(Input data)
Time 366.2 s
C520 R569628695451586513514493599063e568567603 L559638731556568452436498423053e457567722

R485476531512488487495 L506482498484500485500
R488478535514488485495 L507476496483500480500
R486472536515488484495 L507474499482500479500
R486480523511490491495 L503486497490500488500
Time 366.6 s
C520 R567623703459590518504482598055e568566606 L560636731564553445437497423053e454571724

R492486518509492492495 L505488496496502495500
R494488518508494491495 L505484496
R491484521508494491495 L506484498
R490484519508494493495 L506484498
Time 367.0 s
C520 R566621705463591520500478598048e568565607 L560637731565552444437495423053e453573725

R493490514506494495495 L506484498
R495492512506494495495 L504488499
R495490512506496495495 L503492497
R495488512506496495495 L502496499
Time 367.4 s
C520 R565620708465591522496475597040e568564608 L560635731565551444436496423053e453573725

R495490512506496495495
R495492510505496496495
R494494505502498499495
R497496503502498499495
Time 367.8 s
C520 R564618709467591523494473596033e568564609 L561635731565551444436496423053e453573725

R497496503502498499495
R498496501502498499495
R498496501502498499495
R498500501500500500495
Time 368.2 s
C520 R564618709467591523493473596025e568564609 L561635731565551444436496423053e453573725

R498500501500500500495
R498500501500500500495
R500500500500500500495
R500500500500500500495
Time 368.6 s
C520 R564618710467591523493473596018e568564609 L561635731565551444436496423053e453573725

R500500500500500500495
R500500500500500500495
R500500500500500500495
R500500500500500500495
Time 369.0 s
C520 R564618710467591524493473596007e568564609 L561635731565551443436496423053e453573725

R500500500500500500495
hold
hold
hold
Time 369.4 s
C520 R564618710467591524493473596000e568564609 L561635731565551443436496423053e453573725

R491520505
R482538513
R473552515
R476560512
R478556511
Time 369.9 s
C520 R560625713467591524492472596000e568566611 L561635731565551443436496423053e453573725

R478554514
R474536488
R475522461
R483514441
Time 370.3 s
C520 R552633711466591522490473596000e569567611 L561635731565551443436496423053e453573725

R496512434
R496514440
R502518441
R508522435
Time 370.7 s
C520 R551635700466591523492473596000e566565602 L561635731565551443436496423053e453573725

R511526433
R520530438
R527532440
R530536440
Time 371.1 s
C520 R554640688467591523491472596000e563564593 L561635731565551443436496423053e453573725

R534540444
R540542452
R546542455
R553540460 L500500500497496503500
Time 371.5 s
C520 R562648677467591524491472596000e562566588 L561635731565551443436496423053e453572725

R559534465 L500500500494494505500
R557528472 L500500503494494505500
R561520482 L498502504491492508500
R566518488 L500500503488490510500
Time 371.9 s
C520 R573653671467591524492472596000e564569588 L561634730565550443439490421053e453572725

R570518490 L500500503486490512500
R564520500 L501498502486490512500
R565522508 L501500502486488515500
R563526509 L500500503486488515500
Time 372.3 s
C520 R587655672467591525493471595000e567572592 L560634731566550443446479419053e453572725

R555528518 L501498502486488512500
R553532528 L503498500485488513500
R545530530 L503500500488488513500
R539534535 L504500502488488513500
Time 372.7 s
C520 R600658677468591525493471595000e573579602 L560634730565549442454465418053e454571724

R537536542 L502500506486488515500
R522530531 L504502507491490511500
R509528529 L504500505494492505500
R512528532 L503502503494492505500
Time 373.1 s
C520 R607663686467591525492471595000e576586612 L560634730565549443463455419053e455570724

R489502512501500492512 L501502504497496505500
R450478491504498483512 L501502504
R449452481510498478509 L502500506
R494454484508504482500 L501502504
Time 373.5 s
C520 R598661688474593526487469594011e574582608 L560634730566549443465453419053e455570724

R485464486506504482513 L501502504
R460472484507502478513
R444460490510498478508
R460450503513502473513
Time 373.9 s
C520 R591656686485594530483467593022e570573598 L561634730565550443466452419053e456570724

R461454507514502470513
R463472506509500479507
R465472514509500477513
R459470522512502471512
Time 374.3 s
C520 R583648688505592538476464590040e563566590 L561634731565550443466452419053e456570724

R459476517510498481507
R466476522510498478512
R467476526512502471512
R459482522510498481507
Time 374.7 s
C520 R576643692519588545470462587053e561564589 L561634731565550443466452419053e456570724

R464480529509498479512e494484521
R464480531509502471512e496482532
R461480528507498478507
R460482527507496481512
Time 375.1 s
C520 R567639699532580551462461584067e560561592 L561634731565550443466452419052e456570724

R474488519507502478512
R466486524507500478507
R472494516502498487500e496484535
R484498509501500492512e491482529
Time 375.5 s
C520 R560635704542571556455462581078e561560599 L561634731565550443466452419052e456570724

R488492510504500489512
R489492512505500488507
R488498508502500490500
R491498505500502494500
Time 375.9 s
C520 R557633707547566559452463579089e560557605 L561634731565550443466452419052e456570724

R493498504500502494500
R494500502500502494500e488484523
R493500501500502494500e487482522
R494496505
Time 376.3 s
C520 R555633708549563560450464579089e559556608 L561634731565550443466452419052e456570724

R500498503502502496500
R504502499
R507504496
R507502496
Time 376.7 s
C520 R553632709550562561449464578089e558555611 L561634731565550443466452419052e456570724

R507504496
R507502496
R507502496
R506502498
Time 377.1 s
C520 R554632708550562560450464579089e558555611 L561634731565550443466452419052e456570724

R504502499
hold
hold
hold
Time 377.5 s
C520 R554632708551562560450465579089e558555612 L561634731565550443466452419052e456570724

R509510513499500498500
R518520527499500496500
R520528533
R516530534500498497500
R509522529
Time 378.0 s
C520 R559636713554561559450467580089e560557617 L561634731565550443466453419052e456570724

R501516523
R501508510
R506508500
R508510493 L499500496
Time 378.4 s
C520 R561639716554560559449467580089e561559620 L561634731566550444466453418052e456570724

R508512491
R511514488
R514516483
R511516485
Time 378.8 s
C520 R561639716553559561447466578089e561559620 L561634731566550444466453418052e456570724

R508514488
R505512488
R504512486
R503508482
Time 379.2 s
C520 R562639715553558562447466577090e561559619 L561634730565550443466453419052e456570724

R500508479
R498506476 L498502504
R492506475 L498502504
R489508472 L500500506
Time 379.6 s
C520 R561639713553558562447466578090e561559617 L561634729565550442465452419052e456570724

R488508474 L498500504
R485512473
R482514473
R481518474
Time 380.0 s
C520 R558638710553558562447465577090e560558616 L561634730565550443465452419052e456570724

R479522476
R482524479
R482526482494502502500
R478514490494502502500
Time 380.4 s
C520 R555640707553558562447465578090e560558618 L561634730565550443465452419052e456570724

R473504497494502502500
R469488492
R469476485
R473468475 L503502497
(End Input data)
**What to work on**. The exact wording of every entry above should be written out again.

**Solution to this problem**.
Time 366.2 s
C520 R569628695451586513514493599063e568567603 L559638731556568452436498423053e457567722

R485476531512488487495 L506482498484500485500
R488478535514488485495 L507476496483500480500
R486472536515488484495 L507474499482500479500
R486480523511490491495 L503486497490500488500
Time 366.6 s
C520 R567623703459590518504482598055e568566606 L560636731564553445437497423053e454571724

R492486518509492492495 L505488496496502495500
R494488518508494491495 L505484496
R491484521508494491495 L506484498
R490484519508494493495 L506484498
Time 367.0 s
C520 R566621705463591520500478598048e568565607 L560637731565552444437495423053e453573725

R493490514506494495495 L506484498
R495492512506494495495 L504488499
R495490512506496495495 L503492497
R495488512506496495495 L502496499
Time 367.4 s
C520 R565620708465591522496475597040e568564608 L560635731565551444436496423053e453573725

R495490512506496495495
R495492510505496496495
R494494505502498499495
R497496503502498499495
Time 367.8 s
C520 R564618709467591523494473596033e568564609 L561635731565551444436496423053e453573725

R497496503502498499495
R498496501502498499495
R498496501502498499495
R498500501500500500495
Time 368.2 s
C520 R564618709467591523493473596025e568564609 L561635731565551444436496423053e453573725

R498500501500500500495
R498500501500500500495
R500500500500500500495
R500500500500500500495
Time 368.6 s
C520 R564618710467591523493473596018e568564609 L561635731565551444436496423053e453573725

R500500500500500500495
R500500500500500500495
R500500500500500500495
R500500500500500500495
Time 369.0 s
C520 R564618710467591524493473596007e568564609 L561635731565551443436496423053e453573725

R500500500500500500495
hold
hold
hold
Time 369.4 s
C520 R564618710467591524493473596000e568564609 L561635731565551443436496423053e453573725

R491520505
R482538513
R473552515
R476560512
R478556511
Time 369.9 s
C520 R560625713467591524492472596000e568566611 L561635731565551443436496423053e453573725

R478554514
R474536488
R475522461
R483514441
Time 370.3 s
C520 R552633711466591522490473596000e569567611 L561635731565551443436496423053e453573725

R496512434
R496514440
R502518441
R508522435
Time 370.7 s
C520 R551635700466591523492473596000e566565602 L561635731565551443436496423053e453573725

R511526433
R520530438
R527532440
R530536440
Time 371.1 s
C520 R554640688467591523491472596000e563564593 L561635731565551443436496423053e453573725

R534540444
R540542452
R546542455
R553540460 L500500500497496503500
Time 371.5 s
C520 R562648677467591524491472596000e562566588 L561635731565551443436496423053e453572725

R559534465 L500500500494494505500
R557528472 L500500503494494505500
R561520482 L498502504491492508500
R566518488 L500500503488490510500
Time 371.9 s
C520 R573653671467591524492472596000e564569588 L561634730565550443439490421053e453572725

R570518490 L500500503486490512500
R564520500 L501498502486490512500
R565522508 L501500502486488515500
R563526509 L500500503486488515500
Time 372.3 s
C520 R587655672467591525493471595000e567572592 L560634731566550443446479419053e453572725

R555528518 L501498502486488512500
R553532528 L503498500485488513500
R545530530 L503500500488488513500
R539534535 L504500502488488513500
Time 372.7 s
C520 R600658677468591525493471595000e573579602 L560634730565549442454465418053e454571724

R537536542 L502500506486488515500
R522530531 L504502507491490511500
R509528529 L504500505494492505500
R512528532 L503502503494492505500
Time 373.1 s
C520 R607663686467591525492471595000e576586612 L560634730565549443463455419053e455570724

R489502512501500492512 L501502504497496505500
R450478491504498483512 L501502504
R449452481510498478509 L502500506
R494454484508504482500 L501502504
Time 373.5 s
C520 R598661688474593526487469594011e574582608 L560634730566549443465453419053e455570724

R485464486506504482513 L501502504
R460472484507502478513
R444460490510498478508
R460450503513502473513
Time 373.9 s
C520 R591656686485594530483467593022e570573598 L561634730565550443466452419053e456570724

R461454507514502470513
R463472506509500479507
R465472514509500477513
R459470522512502471512
Time 374.3 s
C520 R583648688505592538476464590040e563566590 L561634731565550443466452419053e456570724

R459476517510498481507
R466476522510498478512
R467476526512502471512
R459482522510498481507
Time 374.7 s
C520 R576643692519588545470462587053e561564589 L561634731565550443466452419053e456570724

R464480529509498479512e494484521
R464480531509502471512e496482532
R461480528507498478507
R460482527507496481512
Time 375.1 s
C520 R567639699532580551462461584067e560561592 L561634731565550443466452419052e456570724

R474488519507502478512
R466486524507500478507
R472494516502498487500e496484535
R484498509501500492512e491482529
Time 375.5 s
C520 R560635704542571556455462581078e561560599 L561634731565550443466452419052e456570724

R488492510504500489512
R489492512505500488507
R488498508502500490500
R491498505500502494500
Time 375.9 s
C520 R557633707547566559452463579089e560557605 L561634731565550443466452419052e456570724

R493498504500502494500
R494500502500502494500e488484523
R493500501500502494500e487482522
R494496505
Time 376.3 s
C520 R555633708549563560450464579089e559556608 L561634731565550443466452419052e456570724

R500498503502502496500
R504502499
R507504496
R507502496
Time 376.7 s
C520 R553632709550562561449464578089e558555611 L561634731565550443466452419052e456570724

R507504496
R507502496
R507502496
R506502498
Time 377.1 s
C520 R554632708550562560450464579089e558555611 L561634731565550443466452419052e456570724

R504502499
hold
hold
hold
Time 377.5 s
C520 R554632708551562560450465579089e558555612 L561634731565550443466452419052e456570724

R509510513499500498500
R518520527499500496500
R520528533
R516530534500498497500
R509522529
Time 378.0 s
C520 R559636713554561559450467580089e560557617 L561634731565550443466453419052e456570724

R501516523
R501508510
R506508500
R508510493 L499500496
Time 378.4 s
C520 R561639716554560559449467580089e561559620 L561634731566550444466453418052e456570724

R508512491
R511514488
R514516483
R511516485
Time 378.8 s
C520 R561639716553559561447466578089e561559620 L561634731566550444466453418052e456570724

R508514488
R505512488
R504512486
R503508482
Time 379.2 s
C520 R562639715553558562447466577090e561559619 L561634730565550443466453419052e456570724

R500508479
R498506476 L498502504
R492506475 L498502504
R489508472 L500500506
Time 379.6 s
C520 R561639713553558562447466578090e561559617 L561634729565550442465452419052e456570724

R488508474 L498500504
R485512473
R482514473
R481518474
Time 380.0 s
C520 R558638710553558562447465577090e560558616 L561634730565550443465452419052e456570724

R479522476
R482524479
R482526482494502502500
R478514490494502502500
Time 380.4 s
C520 R555640707553558562447465578090e560558618 L561634730565550443465452419052e456570724

R473504497494502502500
R469488492
R469476485
R473468475 L503502497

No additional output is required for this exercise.